The company's underlying conviction is that it has the right medicines across chronic diseases like cancer, diabetes and respiratory disorders to win in China.
Soriot believes that can keep AstraZeneca growing in a pivotal market in the coming years, even though annual growth is likely to slow to nearer 15 percent from the breakneck 33 percent seen in the first half of 2018.
The company has moved quickly to exploit China's new-found willingness to use innovative Western drugs.
Last year it won a record-fast approval for lung cancer pill Tagrisso, which is designed for patients with a genetic mutation that is particularly common in China.
It hopes to get a green light before the end of 2018 -- well before U.S. approval -- for a new anaemia drug called roxadustat being developed with FibroGen.
China-first approvals for drugs like roxadustat and Elunate, a colorectal cancer treatment from Eli Lilly and Hutchison China MediTech, mark a reversal of the historical pattern of Chinese patients getting new drugs years after their launch in the West.
There is, however, a trade-off. Multinationals that relied in the past on selling older drugs at premium prices in China are seeing prices slashed. AstraZeneca took a 50 percent haircut last year on the price of Iressa, its predecessor to Tagrisso.
"The government wants to give access to better medicines to more people," said Soriot, who admitted that pressure on prices had come sooner than he expected.
"To some extent the economy is growing so there is more money to do that, but there is not enough money ... They have to make room in the budget for innovation."
"UNMET NEEDS"
With 1.4 billion people, around 18 percent of the world's population, China has more cases of cancer and diabetes than any other nation, fuelled by fast food, smoking and pollution, global health data show.
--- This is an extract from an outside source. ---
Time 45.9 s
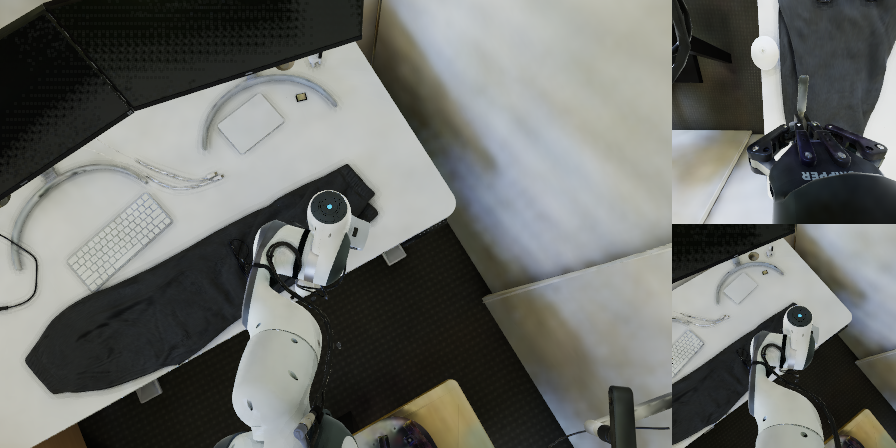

"There are enormous unmet medical needs in China, particularly in oncology, and 30 percent of the world's cancer patients are in China," Christian Hogg, Chief Executive of Hutchison China MediTech, told Reuters.
"There is almost an inevitability that the Chinese pharmaceutical industry is going to grow to be the largest in the world in due course."
The firm, also known as Chi-Med, is working with AstraZeneca on a novel oncology drug targeting kidney, lung and stomach tumours.
AstraZeneca is bolstering its sales force to meet this growing demand. It has around 7,500 sales staff in China and is looking to push into smaller cities -- boosting volume and helping offset lower prices.
It aims to get more drugs onto a list of medicines covered by basic insurance schemes -- the national drug reimbursement list -- and onto fast-track approvals, Soriot said. The list was most recently updated last year after an eight-year hiatus.
A drug joint venture, Dizal Pharmaceutical, backed by the China State Development & Investment Corporation, will promote Chinese-discovered drugs -- another priority for Beijing.
"It's the first time a government fund works with a foreign company in researching new drugs for Chinese patients," Leon Wang, AstraZeneca's China head, said in an interview at the firm's Shanghai headquarters. "So we like that."
Wang added there were still many patients who went undiagnosed or untreated, and that the firm's aggressive expansion, even to "village clinics", was helping make the difference against rivals tapping growing demand.
"Chronic disease, oncology drugs, specialty care, rare disease, these will all explode I think," he said.